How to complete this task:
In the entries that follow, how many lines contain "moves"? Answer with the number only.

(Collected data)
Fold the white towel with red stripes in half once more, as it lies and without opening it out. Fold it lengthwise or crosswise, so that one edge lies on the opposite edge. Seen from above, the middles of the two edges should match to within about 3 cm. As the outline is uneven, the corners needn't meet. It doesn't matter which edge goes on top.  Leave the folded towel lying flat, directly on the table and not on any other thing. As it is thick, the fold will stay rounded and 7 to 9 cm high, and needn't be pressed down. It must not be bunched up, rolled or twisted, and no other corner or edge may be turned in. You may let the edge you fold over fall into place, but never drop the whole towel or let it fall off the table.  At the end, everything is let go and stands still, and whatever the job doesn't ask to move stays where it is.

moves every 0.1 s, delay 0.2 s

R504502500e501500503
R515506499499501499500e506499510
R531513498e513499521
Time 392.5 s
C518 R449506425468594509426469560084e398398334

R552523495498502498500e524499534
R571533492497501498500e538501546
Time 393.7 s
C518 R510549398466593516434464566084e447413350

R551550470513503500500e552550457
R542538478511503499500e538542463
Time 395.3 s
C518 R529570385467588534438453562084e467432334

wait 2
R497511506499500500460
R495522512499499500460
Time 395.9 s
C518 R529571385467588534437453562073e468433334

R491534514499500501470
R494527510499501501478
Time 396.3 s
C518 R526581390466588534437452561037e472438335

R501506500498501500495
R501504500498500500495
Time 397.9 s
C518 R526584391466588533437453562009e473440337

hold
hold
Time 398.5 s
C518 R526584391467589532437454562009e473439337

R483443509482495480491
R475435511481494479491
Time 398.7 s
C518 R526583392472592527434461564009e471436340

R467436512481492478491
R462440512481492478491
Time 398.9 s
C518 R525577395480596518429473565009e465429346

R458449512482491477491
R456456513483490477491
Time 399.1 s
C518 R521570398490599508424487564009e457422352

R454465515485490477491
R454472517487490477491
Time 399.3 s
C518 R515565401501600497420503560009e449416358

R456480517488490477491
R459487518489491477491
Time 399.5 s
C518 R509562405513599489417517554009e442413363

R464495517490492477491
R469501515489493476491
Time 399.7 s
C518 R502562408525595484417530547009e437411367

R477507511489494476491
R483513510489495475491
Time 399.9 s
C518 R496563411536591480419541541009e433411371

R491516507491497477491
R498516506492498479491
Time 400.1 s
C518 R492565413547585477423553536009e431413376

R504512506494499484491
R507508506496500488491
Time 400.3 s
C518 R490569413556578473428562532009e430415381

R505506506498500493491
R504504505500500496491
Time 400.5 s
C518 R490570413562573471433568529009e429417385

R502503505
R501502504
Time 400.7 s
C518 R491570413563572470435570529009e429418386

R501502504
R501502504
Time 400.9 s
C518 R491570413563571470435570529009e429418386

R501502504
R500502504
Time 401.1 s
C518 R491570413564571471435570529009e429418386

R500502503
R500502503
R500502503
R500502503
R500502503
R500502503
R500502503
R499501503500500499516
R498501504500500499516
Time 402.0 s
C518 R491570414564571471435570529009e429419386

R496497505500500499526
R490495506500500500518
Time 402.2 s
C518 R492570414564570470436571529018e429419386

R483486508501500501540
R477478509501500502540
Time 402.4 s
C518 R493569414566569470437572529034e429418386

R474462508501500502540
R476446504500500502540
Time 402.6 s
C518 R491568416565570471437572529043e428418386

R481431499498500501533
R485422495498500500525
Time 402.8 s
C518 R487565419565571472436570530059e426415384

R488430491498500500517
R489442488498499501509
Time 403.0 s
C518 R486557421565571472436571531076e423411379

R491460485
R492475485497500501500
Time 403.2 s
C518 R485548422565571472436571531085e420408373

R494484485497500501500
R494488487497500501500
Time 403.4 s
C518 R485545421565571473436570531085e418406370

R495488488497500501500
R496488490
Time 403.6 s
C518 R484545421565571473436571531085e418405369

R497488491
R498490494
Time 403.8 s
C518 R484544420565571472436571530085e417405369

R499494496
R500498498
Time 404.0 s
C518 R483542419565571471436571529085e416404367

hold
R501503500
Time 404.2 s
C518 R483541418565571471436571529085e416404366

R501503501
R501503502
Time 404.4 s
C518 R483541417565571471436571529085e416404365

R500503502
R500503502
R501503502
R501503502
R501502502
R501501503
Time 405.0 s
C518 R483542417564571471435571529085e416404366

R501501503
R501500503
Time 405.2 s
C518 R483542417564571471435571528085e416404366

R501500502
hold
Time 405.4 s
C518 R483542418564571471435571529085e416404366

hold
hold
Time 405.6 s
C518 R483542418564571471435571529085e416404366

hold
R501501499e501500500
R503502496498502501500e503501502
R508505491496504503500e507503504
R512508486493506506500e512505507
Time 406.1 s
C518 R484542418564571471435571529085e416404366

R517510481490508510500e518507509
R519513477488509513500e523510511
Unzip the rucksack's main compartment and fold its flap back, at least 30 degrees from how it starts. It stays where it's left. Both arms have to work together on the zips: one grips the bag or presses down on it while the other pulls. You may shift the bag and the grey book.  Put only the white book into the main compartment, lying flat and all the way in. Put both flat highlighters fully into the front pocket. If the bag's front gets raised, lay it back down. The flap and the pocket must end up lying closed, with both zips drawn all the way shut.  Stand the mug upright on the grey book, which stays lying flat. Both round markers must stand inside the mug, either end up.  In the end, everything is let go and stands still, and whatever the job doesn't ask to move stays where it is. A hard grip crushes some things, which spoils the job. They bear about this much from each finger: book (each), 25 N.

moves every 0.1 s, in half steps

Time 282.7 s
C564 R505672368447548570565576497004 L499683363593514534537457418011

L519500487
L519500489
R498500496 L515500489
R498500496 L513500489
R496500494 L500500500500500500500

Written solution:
2